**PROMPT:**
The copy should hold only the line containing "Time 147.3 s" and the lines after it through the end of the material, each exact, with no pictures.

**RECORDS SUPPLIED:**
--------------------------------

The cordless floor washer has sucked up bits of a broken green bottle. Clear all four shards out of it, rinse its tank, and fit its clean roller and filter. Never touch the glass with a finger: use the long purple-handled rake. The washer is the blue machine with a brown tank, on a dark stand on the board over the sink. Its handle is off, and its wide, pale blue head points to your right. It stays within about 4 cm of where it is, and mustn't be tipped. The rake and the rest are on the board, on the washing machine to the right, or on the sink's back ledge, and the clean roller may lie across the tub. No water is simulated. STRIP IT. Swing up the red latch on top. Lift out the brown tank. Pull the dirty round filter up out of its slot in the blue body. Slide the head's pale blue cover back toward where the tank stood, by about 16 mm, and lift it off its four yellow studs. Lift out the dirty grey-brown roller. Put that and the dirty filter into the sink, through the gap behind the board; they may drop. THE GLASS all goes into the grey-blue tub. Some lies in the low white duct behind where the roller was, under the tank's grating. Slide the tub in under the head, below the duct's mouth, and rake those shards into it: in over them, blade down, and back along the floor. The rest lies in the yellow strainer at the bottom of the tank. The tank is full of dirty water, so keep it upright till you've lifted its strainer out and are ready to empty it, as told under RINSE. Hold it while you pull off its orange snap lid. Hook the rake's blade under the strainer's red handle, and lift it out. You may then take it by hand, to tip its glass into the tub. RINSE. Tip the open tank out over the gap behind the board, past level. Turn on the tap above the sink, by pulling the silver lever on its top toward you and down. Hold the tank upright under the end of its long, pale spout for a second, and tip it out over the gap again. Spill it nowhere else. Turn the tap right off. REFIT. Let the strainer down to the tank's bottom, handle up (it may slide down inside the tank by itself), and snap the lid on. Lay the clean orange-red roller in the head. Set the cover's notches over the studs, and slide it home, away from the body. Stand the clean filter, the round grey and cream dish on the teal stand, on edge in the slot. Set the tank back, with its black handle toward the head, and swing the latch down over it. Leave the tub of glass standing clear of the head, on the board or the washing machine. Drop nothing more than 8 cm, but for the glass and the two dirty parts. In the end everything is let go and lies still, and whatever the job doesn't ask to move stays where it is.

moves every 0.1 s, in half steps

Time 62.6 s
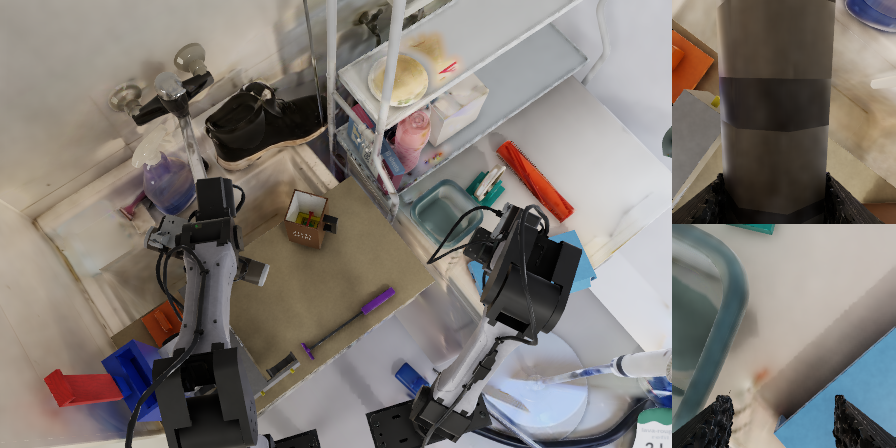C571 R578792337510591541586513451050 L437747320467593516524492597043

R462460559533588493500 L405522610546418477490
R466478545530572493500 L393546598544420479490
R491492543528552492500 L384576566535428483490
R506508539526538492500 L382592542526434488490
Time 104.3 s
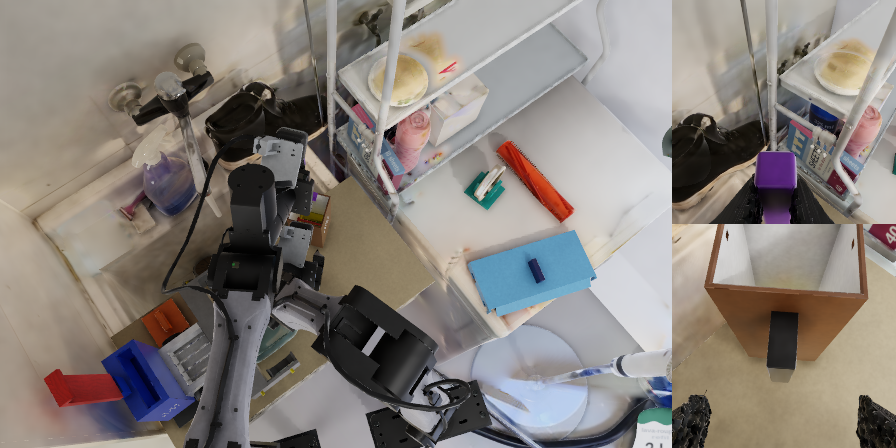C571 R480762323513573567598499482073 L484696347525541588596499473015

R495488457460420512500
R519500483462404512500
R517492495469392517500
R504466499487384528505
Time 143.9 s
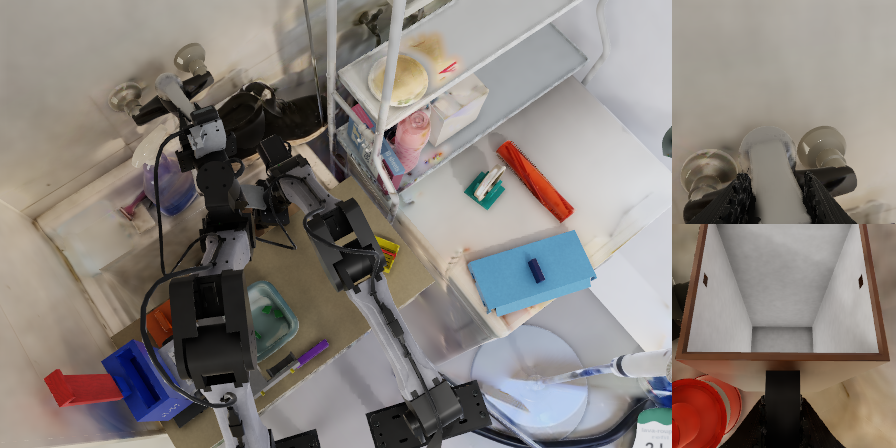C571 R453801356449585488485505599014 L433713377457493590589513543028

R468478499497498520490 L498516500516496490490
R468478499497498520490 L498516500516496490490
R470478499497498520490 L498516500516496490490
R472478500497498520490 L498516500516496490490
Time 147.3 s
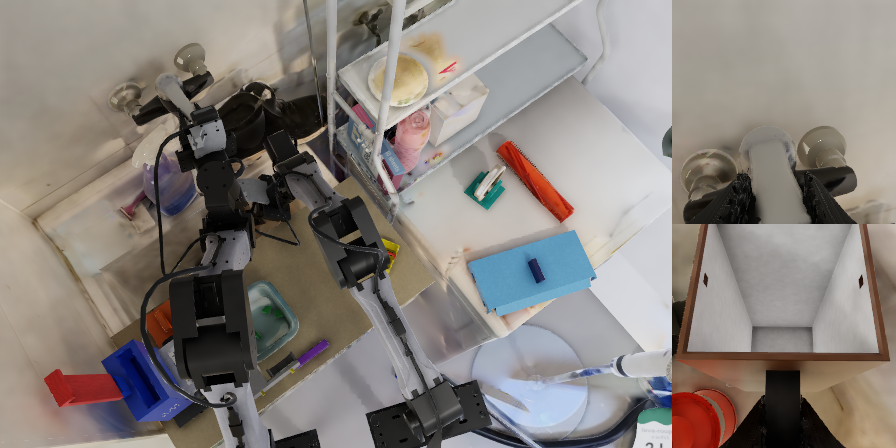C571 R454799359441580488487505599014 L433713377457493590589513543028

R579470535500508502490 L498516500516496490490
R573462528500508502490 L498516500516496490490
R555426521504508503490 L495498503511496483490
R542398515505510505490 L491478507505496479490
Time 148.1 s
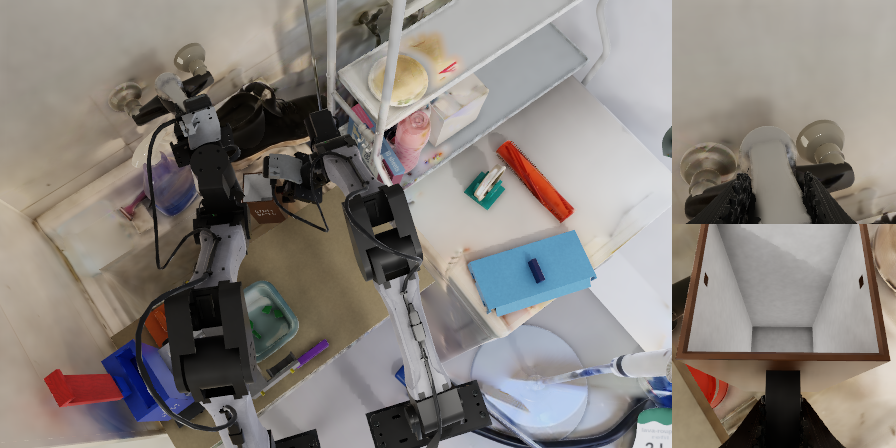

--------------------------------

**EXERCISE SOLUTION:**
Time 147.3 s
C571 R454799359441580488487505599014 L433713377457493590589513543028

R579470535500508502490 L498516500516496490490
R573462528500508502490 L498516500516496490490
R555426521504508503490 L495498503511496483490
R542398515505510505490 L491478507505496479490
Time 148.1 s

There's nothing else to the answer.